一度目のキャンセルには、ちゃんとした理由があった。仕事の件で、本当のことだった。連絡を入れると彼は気にしないと言い、私は思った——まあ、たぶんここまでだろうと。でも三日後、彼はまた連絡してきて、時間をずらさないかと訊いた。二度目のキャンセルにも理由はあった。一度目より少し嘘めいていたけれど、口に出しても顔が赤くならない程度には本当だった。彼はやっぱり、気にしないと言った。
三度目は、理由がなかった。でっち上げたのだ。それを誇りには思わない。私はただ、木曜の午後に自分の家のソファに座って、一週間ずっと行くつもりでいたのに、その日になるとどうしても足が動かせない、そんな人間だった。体調が悪いと連絡した。彼は信じた、少なくとも信じたと言った。四度目は、キャンセルの連絡もしなかった。ただ行かなかったのだ。今回は本当に申し訳なかった。彼は待った。どれくらい待ったのかは知らない。あとで訊く勇気もなかった。二時間ほど電源を切って、入れ直したら彼から一通だけ届いていた。「大丈夫?」
たったその一言。怒ってもいない、「いったいどうしたんだ」と何通も問い詰めるでもない、ただ一言、しかも私を気づかう言葉だった。私はその一言を何日も胸の中で反芻した。あとで彼に謝って、本当のことを一部だけ話した——全部ではなく、「自分でも何を怖がっているのか分からない」という部分ではなく、「とても緊張していた」という部分を。それは本当だった。彼は今でも私が考え続けている言葉を口にした。「説明はいらないよ。もう一度試したいなら、僕はここにいる。したくないなら、それも分かるから。

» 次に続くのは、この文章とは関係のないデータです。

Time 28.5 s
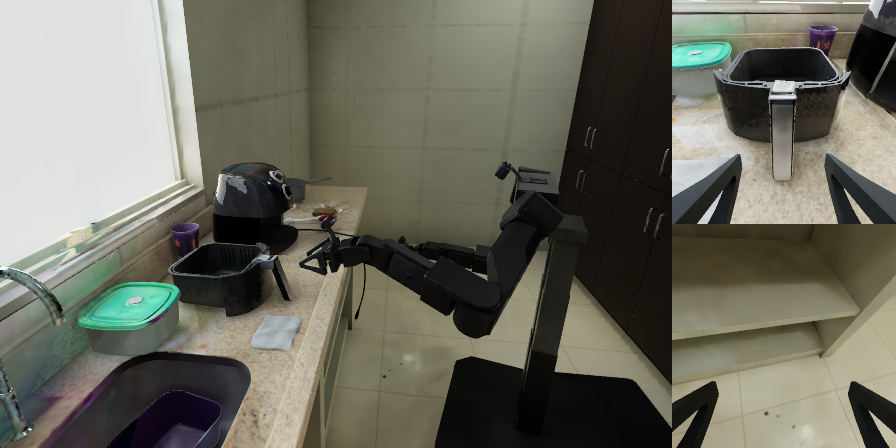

」
私はさらに四日間考えて、頭の中で損得のリストを作った——本当はもう決めてしまった決断から逃げるとき、私はいつもこういうリストを作る。五度目は、行った。七分遅れて、彼はテーブルではなくカウンターにいた。自分には酒を頼んでいたけれど、その隣にはもう一杯があって、それは注いでいなかった。私を見て、はじめてそのグラスに注いだ。ただそれだけのこと——彼がずっと注がずにいたその一杯が——私の胸のどこかを、思いがけず動かした。